### -Wave-'s blog

By -Wave-, history, 3 years ago,

Congratulations to tourist, ksun48 and Um_nik!

Is an editorial available anywhere? I'd be interested in C and F, specifically.

• +48

 » 3 years ago, # |   0 I have the following solution for second subtask of D:I go from left to right:if only two digits left I check what's better just concatenation ab or a**bif the first digit is not 1, I'll ** after it and solve for the suffixif the first digit is 1, I'll set ** after second digit and solve for the suffix Now, if the last group consist of only digit and this digit is 1, I unite two last groups.Any hints where it gives wrong answer?
•  » » 3 years ago, # ^ |   +50 Can you make 21**9?
•  » » » 3 years ago, # ^ | ← Rev. 2 →   0 No, I can't. thanks.
•  » » » 3 years ago, # ^ |   0 Wow, thanks.
•  » » » 3 years ago, # ^ |   +61 There are problems with corner cases and there are problems where corner cases have corner cases...
 » 3 years ago, # |   +28 C:The answer to the query $(v, u)$ is $dist(v, u) - \max(0, 2 \cdot len - dist(a, b))$, where $len$ is the length of intersection of paths $(v, u)$ and $(a, b)$. Therefore, to get answer to the query less than $dist(v, u)$ we have to choose $(v, u)$ such that the path covers more than half of the path between $(a, b)$.Root the tree in some leaf, now every vertex has no more than 2 sons. The path $(a, b)$ has some LCA $c$ and (at most) two downwards paths from it. Let's say that $a$ is the lower end. Query $(root, v)$ for each v. If $a$ is strictly lower, then answer for all $v$ in subtree of $a$ will be smaller than $dist(root, v)$, and the difference will be max for them, so $a$ is just the highest of vertices with greatest difference. When we have found $a$ we can just try all the $b$.So now $a$ and $b$ should have the same height. One way to choose $(v, u)$ such that the path covers more than half of the path between $(a, b)$ will be to choose $v$ in subtree of $a$ and $u$ in subtree of the other son of $c$ (for example, just take that other son). So, let's try all possible $c$, and try all the $v$ from one of the sons. We can restrict $v$ to leaves, and if we will traverse the smaller (by the number of leaves) son the number of queries will be $L \log L$ where $L$ is the number of leaves.

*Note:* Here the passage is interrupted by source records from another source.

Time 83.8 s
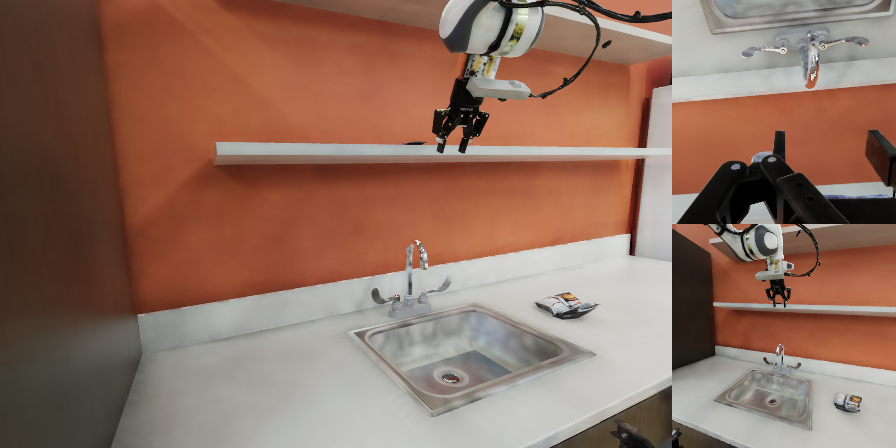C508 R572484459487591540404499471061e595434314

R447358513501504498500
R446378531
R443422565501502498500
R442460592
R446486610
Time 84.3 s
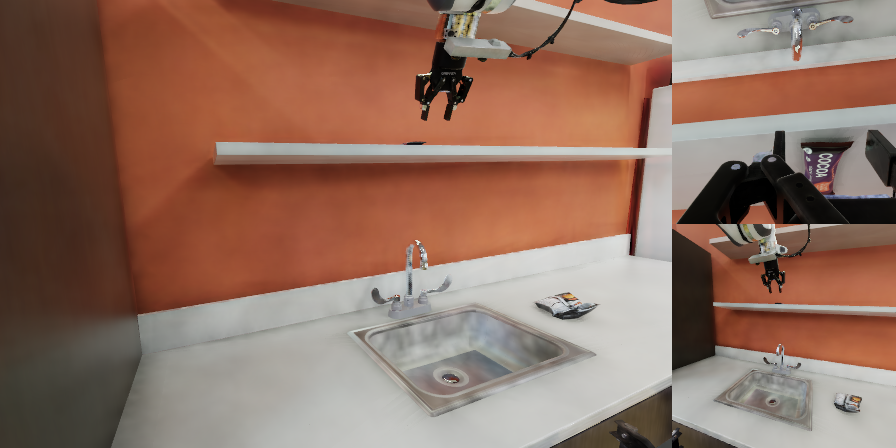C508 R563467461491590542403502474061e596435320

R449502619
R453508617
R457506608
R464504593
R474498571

Since degrees of all vertices are at most 3, $2n - 2 = \sum_{v} deg_{v} \le L + 3(n-L) \Rightarrow L \le n/2 + 1$. Now we have found some good $v$, move it up until the decrease in distance remains the same. When we stop, we have arrived at $a$.So, the number of queries should be bounded by $\frac{n(\log n + 5)}{2} + O(\log n)$
•  » » 3 years ago, # ^ |   +10 Thanks for the solution, nice problem. I thought that $O(n \log n)$ queries would be too much but didn't realize that $L \log L$ fits.
 » 3 years ago, # |   0 I had strange TL in B using unordered_map. After change it to map I got AC with 0.2s time. How could this possible?
•  » » 3 years ago, # ^ |   +10 I don't know the tasks, but is some anti-hashmap test possible?
•  » » » 3 years ago, # ^ |   0 I used different reserve constants, may be it is not enough
•  » » » » 3 years ago, # ^ |   0 I have WA5 in B. Any ideas?
•  » » 3 years ago, # ^ |   +20 I think your solution TL's due too many calls of map.clear(). (seems it's your one)
•  » » » 3 years ago, # ^ |   0 Could you please provide tests for this problem?
•  » » » » 3 years ago, # ^ |   0
•  » » » » » 3 years ago, # ^ |   0 Yes, you right, code with 250k unordered_map clear works 16s.
 » 3 years ago, # |   0 Could anyone share the solution for F?
•  » » 3 years ago, # ^ |   0 Let us decide that all odd cycles must pass through the single vertex — root. Now you need to construct something like a DAG of paths of the same odd length ($k + 1$ or $k + 2$) from root to root such that when you take any $k$ colors the path doesn't exist but when you take any $k + 1$ colors it does. The simplest construction which requires too many edges is to use separate paths for each set of $k + 1$ colors (duplicating some edge to get the old length if necessary). You just need to find more compact construction.
•  » » » 3 years ago, # ^ |   0 Thanks!
•  » » » 3 years ago, # ^ |   +10 Well, that's like explaining the problem statement only. The real difficulty is to find that more compact construction, right?
•  » » » » 3 years ago, # ^ |   +10 It is much easier to reason about paths in a layered DAG than bipartite graphs.The difficulty is that not all DAGs work because edges are not oriented.